Visit RealClearWorld for more international commentary and news.
Uh oh. Alex Rodriguez's story begins to unravel. Better keep checking RealClearSports throughout the weekend for the latest, because it seems like there's surely more to come.
Two Papers, Two Apologies (Kind Of)
Posted by Tom Bevan | Email This | Permalink | Email Author
The New York Post has issued somewhat of an apology for the cartoon about the chimpanzee earlier this week which set off a ruckus as being racist. Here's the full statement:
Wednesday's Page Six cartoon - caricaturing Monday's police shooting of a chimpanzee in Connecticut - has created considerable controversy.
It shows two police officers standing over the chimp's body: "They'll have to find someone else to write the next stimulus bill," one officer says.
It was meant to mock an ineptly written federal stimulus bill.
Period.
But it has been taken as something else - as a depiction of President Obama, as a thinly veiled expression of racism.
This most certainly was not its intent; to those who were offended by the image, we apologize.
However, there are some in the media and in public life who have had differences with The Post in the past - and they see the incident as an opportunity for payback.
To them, no apology is due.
Sometimes a cartoon is just a cartoon - even as the opportunists seek to make it something else.
I think the Post is right to apologize for not foreseeing the reason some would take offense, but I can certainly understand the anger and frustration the paper's editors feel over being branded racists. I'd be surprised if I could find a single person who couldn't relate an experience where they said or did something and totally missed the implication of how others might interpret their words or actions, even if it seemed obvious with hindsight.
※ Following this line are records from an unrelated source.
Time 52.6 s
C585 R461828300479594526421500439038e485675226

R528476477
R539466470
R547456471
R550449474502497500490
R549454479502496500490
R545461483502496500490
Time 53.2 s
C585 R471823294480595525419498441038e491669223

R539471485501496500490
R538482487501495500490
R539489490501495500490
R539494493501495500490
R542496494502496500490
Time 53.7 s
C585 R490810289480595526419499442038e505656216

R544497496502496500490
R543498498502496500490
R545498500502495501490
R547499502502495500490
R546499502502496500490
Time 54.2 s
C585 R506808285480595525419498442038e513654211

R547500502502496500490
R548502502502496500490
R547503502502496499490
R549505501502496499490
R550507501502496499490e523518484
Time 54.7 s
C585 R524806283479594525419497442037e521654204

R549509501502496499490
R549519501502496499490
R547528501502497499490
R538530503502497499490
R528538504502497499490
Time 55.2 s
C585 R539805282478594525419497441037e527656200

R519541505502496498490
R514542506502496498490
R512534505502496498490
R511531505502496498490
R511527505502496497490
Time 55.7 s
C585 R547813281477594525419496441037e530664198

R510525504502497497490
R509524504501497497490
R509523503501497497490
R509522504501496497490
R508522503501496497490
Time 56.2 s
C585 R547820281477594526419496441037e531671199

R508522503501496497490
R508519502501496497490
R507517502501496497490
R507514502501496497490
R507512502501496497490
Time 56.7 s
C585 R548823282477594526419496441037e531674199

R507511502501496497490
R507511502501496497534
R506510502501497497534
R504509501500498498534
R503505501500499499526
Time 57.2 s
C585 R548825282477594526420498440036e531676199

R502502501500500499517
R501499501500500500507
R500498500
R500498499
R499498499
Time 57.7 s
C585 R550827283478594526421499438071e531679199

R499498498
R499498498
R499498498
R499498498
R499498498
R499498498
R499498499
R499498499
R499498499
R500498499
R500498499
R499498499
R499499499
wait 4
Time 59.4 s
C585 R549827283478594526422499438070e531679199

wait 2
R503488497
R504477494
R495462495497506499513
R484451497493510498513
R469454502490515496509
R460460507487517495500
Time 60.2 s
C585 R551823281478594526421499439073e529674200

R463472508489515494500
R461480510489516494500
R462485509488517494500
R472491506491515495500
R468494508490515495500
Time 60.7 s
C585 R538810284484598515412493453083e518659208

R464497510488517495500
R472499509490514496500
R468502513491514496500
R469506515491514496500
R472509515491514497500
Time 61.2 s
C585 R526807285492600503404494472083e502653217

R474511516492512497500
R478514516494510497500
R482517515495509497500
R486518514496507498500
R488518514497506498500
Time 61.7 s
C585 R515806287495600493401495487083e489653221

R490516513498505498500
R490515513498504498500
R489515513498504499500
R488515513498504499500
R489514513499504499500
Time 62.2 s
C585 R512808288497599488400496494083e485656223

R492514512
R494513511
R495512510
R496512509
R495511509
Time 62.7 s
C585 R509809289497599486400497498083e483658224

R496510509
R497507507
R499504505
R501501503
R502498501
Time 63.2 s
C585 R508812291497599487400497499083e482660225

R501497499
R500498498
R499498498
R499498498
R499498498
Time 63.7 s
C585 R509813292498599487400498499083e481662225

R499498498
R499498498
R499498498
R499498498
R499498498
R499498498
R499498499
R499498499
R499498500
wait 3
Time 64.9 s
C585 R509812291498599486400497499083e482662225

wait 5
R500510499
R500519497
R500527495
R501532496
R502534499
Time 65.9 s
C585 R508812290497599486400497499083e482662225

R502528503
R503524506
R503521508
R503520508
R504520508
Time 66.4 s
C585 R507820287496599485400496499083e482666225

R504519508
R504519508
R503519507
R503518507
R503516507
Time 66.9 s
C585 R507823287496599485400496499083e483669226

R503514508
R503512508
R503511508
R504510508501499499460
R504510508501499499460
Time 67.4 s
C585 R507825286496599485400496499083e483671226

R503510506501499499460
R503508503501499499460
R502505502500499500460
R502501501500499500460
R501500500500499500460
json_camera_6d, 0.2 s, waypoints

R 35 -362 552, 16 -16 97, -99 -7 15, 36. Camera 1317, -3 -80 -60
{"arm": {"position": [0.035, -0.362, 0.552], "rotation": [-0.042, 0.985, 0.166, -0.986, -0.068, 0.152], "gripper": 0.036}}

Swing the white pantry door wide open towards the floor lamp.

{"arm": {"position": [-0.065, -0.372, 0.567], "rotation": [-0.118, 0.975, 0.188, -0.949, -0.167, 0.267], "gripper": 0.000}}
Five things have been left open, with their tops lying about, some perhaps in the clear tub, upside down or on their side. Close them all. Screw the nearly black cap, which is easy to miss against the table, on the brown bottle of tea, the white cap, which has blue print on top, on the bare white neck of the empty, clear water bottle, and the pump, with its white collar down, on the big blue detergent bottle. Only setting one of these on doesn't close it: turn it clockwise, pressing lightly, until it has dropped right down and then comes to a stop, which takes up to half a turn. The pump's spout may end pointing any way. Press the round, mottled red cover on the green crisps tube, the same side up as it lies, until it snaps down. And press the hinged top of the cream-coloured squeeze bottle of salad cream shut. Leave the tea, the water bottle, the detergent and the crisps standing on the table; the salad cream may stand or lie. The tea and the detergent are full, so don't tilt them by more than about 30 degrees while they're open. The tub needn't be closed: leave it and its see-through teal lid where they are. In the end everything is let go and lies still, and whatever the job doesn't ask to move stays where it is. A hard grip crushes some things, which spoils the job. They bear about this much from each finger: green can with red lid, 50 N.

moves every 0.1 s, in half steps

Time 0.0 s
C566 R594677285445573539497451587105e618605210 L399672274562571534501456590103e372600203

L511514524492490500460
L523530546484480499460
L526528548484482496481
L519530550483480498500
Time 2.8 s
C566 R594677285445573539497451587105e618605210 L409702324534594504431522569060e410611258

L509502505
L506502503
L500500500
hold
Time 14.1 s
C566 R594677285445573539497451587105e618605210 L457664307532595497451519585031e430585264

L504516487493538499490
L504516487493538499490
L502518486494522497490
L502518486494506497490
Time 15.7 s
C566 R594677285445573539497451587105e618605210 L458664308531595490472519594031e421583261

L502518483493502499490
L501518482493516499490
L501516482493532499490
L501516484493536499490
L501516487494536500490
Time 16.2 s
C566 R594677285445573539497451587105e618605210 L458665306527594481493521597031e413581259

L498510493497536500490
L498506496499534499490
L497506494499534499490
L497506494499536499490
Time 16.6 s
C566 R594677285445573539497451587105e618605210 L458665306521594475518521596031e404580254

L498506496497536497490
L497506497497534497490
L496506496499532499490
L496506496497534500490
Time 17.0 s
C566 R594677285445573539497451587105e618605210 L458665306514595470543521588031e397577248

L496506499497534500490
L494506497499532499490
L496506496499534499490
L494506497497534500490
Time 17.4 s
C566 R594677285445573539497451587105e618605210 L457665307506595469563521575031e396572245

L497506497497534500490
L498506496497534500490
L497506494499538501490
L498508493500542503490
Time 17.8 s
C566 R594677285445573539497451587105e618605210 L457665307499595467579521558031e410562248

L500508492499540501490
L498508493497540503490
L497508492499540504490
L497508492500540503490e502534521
We also have the New York Times issuing a "note to readers" - not to be misinterpreted as a correction or an apology, mind you - for the first time in the paper's history as part of a settlement the paper reached with lobbyist Vicki Iseman after she sued the paper for it's February 21, 2008 front page story about her relationship with John McCain.
The Times statement says, "the article did not state, and The Times did not intend to conclude, that Ms. Iseman had engaged in a romantic affair with Senator McCain or an unethical relationship on behalf of her clients in breach of the public trust."
Meanwhile, NYT Executive Editor Bill Keller said that, “The McCain campaign and some of its supporters set out aggressively to portray the article in question as a story about an unsubstantiated affair,” Keller wrote. “But it was not that, either explicitly or implicitly.”
I'd love to say it more delicately, but this is all a load of shit. The first two paragraphs of the article in question read:
WASHINGTON — Early in Senator John McCain's first run for the White House eight years ago, waves of anxiety swept through his small circle of advisers.
A female lobbyist had been turning up with him at fund-raisers, visiting his offices and accompanying him on a client's corporate jet. Convinced the relationship had become romantic, some of his top advisers intervened to protect the candidate from himself — instructing staff members to block the woman's access, privately warning her away and repeatedly confronting him, several people involved in the campaign said on the condition of anonymity.
How Bill Keller can characterize those paragraphs as not being "explicitly or implicitly" about an unsubstantiated affair is beyond me. Just because the Times writers hid the accusation of an extramarital affair behind the shield of anonymous "top advisors" does not in anyway absolve them of not only including it in the piece but making it the hook.
Keller is far too smart to not understand that he's being insultingly disingenuous with his comment and by the note to readers issued by his paper.